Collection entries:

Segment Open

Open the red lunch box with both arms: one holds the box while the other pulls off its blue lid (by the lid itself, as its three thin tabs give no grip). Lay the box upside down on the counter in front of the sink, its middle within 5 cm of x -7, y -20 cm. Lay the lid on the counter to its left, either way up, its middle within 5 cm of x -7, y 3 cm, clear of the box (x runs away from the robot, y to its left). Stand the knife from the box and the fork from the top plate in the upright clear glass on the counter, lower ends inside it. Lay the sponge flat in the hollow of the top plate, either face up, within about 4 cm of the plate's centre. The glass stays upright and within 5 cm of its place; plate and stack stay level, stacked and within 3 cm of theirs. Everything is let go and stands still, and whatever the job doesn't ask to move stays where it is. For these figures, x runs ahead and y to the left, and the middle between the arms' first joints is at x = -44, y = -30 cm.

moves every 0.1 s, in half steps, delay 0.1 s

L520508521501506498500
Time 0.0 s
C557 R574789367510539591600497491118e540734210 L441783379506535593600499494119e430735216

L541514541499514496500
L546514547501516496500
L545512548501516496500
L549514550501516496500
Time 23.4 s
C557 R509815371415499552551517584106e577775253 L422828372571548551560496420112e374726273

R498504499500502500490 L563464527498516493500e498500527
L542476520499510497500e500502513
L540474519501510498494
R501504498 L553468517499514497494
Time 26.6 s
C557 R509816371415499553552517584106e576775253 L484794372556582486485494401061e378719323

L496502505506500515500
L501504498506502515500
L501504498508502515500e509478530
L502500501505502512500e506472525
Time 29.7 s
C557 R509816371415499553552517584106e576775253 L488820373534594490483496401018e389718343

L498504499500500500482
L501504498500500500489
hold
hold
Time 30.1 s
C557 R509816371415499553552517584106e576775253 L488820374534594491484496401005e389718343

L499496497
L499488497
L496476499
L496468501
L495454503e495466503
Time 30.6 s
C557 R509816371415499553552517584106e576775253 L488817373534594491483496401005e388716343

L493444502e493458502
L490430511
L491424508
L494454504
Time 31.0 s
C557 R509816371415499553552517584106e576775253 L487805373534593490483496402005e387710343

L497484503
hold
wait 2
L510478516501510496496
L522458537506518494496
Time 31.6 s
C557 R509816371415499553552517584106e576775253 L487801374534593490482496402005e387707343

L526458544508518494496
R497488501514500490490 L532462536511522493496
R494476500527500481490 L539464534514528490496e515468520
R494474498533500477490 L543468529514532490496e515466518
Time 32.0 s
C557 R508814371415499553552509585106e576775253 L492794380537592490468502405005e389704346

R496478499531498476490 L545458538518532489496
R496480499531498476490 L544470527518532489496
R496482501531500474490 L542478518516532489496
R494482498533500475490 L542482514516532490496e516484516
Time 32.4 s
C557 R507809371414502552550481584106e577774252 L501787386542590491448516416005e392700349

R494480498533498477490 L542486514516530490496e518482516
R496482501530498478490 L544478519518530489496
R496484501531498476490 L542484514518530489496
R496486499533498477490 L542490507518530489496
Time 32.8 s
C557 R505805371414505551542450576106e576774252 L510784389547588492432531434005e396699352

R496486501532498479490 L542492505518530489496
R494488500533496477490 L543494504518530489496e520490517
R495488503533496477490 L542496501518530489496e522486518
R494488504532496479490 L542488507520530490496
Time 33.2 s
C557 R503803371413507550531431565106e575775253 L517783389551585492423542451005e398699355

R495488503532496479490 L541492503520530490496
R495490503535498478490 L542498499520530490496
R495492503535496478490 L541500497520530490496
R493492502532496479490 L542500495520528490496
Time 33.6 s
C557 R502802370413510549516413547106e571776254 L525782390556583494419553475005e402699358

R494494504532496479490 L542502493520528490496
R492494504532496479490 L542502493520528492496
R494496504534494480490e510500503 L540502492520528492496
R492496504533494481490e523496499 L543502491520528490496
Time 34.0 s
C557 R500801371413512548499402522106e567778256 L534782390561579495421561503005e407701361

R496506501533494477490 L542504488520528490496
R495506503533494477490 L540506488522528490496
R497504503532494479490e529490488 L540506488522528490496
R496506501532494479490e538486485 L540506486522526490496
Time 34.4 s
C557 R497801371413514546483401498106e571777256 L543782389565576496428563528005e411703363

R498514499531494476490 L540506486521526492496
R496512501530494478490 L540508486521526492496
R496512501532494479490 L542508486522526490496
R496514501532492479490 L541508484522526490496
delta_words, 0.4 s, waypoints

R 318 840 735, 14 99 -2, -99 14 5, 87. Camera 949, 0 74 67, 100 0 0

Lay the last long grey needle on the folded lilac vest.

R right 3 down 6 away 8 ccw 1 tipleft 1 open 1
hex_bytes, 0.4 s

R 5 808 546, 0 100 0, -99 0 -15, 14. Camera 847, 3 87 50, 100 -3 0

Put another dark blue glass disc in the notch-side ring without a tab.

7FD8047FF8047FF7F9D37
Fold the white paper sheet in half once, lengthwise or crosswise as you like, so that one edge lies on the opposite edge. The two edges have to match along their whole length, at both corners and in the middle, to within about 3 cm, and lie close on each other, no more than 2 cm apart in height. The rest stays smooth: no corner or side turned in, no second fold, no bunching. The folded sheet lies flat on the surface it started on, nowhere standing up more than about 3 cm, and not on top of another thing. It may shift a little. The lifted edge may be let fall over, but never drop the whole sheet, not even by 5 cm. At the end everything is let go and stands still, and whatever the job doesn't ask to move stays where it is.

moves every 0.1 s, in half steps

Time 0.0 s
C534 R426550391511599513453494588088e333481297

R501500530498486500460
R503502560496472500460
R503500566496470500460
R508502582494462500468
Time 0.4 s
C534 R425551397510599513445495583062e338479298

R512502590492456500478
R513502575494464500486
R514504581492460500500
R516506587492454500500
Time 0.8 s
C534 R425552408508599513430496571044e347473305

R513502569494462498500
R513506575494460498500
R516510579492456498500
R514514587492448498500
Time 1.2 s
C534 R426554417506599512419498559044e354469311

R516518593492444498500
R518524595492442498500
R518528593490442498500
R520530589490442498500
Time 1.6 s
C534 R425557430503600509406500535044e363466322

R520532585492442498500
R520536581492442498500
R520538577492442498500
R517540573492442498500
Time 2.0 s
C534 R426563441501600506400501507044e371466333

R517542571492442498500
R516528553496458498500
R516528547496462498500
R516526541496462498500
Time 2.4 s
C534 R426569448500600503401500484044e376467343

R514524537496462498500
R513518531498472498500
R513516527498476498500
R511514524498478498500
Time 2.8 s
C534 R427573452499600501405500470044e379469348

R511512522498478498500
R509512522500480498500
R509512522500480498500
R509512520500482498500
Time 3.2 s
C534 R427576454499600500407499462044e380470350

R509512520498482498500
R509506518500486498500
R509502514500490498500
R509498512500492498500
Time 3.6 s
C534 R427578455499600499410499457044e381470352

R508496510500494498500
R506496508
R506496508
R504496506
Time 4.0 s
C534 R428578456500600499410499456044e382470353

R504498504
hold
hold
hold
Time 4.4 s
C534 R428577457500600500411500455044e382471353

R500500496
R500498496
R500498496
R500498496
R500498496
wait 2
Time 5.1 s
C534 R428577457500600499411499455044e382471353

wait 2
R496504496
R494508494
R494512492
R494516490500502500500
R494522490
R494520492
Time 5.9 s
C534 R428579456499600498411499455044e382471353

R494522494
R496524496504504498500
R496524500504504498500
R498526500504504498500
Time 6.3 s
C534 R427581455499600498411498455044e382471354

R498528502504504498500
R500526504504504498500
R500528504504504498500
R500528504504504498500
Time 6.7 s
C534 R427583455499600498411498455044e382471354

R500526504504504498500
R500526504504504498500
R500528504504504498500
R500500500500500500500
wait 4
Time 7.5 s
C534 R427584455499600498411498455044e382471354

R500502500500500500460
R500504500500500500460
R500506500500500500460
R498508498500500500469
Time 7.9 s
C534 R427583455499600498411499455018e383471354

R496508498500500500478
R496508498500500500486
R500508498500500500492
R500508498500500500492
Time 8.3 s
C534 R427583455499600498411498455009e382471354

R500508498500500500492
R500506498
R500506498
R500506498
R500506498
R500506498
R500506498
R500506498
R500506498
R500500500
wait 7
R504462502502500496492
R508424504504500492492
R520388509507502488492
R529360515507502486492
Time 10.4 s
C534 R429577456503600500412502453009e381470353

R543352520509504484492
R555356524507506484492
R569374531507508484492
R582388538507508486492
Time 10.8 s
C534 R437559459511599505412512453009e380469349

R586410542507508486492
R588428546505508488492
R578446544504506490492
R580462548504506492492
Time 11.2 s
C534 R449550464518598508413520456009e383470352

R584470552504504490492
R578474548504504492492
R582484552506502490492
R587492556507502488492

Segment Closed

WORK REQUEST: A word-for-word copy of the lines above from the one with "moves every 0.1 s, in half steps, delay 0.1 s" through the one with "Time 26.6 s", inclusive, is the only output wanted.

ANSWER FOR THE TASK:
moves every 0.1 s, in half steps, delay 0.1 s

L520508521501506498500
Time 0.0 s
C557 R574789367510539591600497491118e540734210 L441783379506535593600499494119e430735216

L541514541499514496500
L546514547501516496500
L545512548501516496500
L549514550501516496500
Time 23.4 s
C557 R509815371415499552551517584106e577775253 L422828372571548551560496420112e374726273

R498504499500502500490 L563464527498516493500e498500527
L542476520499510497500e500502513
L540474519501510498494
R501504498 L553468517499514497494
Time 26.6 s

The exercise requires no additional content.